Abstract:
A fixed-size data packet switch comprising: 1) N input ports for receiving incoming fixed-size data packets at a first data rate and outputting the fixed-size data packets at the first data rate; 2) N output ports for receiving fixed-size data packets at the first data rate and outputting the fixed-size data packets at the first data rate; and 3) a switch fabric interconnecting the N input ports and the N output ports. The switch fabric comprises: a) N input buffers for receiving incoming fixed-size data packets at the first data rate and outputting the fixed-size data packets at a second data rate equal to at least twice the first data rate; b) N output buffers for receiving fixed-size data packets at the second data rate and outputting the fixed-size data packets at the first data rate; and c) a bufferless, non-blocking interconnecting network for receiving from the N input buffers the fixed-size data packets at the second data rate and transferring the fixed-size data packets to the N output buffers at the second data rate.

Description:
CROSS-REFERENCE TO RELATED APPLICATIONS 
     The present invention is related to those disclosed in U.S. patent application Ser. No. 10/036,807, filed concurrently herewith, and issued as U.S. Pat. No. 7,154,885 on Dec. 26, 2006, entitled “APPARATUS FOR SWITCHING DATA IN HIGH-SPEED NETWORKS AND METHOD OF OPERATION”. U.S. Pat. No. 7,154,885 is commonly assigned to the assignee of the present invention.

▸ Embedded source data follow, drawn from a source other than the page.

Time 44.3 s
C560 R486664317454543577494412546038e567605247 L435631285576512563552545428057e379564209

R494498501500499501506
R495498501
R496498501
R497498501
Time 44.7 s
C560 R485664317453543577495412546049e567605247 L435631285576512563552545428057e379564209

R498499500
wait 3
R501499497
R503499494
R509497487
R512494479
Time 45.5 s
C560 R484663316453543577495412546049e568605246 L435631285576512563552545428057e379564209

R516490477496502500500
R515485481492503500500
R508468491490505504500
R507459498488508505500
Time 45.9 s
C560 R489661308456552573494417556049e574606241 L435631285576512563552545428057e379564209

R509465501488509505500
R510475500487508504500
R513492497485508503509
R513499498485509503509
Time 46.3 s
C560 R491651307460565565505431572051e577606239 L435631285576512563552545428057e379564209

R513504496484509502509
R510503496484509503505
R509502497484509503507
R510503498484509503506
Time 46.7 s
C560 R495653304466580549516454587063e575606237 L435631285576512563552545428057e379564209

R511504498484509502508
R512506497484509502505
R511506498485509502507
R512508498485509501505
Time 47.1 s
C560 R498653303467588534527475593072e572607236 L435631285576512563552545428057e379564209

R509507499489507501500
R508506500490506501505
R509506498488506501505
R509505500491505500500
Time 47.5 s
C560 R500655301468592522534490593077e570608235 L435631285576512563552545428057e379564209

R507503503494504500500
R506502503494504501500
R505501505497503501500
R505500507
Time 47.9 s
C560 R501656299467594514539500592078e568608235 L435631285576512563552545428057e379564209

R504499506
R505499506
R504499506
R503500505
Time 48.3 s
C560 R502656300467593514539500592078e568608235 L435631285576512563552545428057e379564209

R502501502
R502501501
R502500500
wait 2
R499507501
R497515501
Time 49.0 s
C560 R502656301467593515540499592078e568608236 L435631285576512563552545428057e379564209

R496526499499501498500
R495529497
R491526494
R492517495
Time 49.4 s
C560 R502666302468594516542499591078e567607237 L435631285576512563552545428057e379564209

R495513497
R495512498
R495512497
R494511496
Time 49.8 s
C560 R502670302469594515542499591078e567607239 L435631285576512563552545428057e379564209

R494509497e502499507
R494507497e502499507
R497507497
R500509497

The disclosure of the related patent application is hereby incorporated by reference for all purposes as if fully set forth herein. 
     TECHNICAL FIELD OF THE INVENTION 
     The present invention is generally directed to packet switching networks and, more specifically, to a switch having a bufferless, non-blocking interconnecting network and internal speed-up buffers. 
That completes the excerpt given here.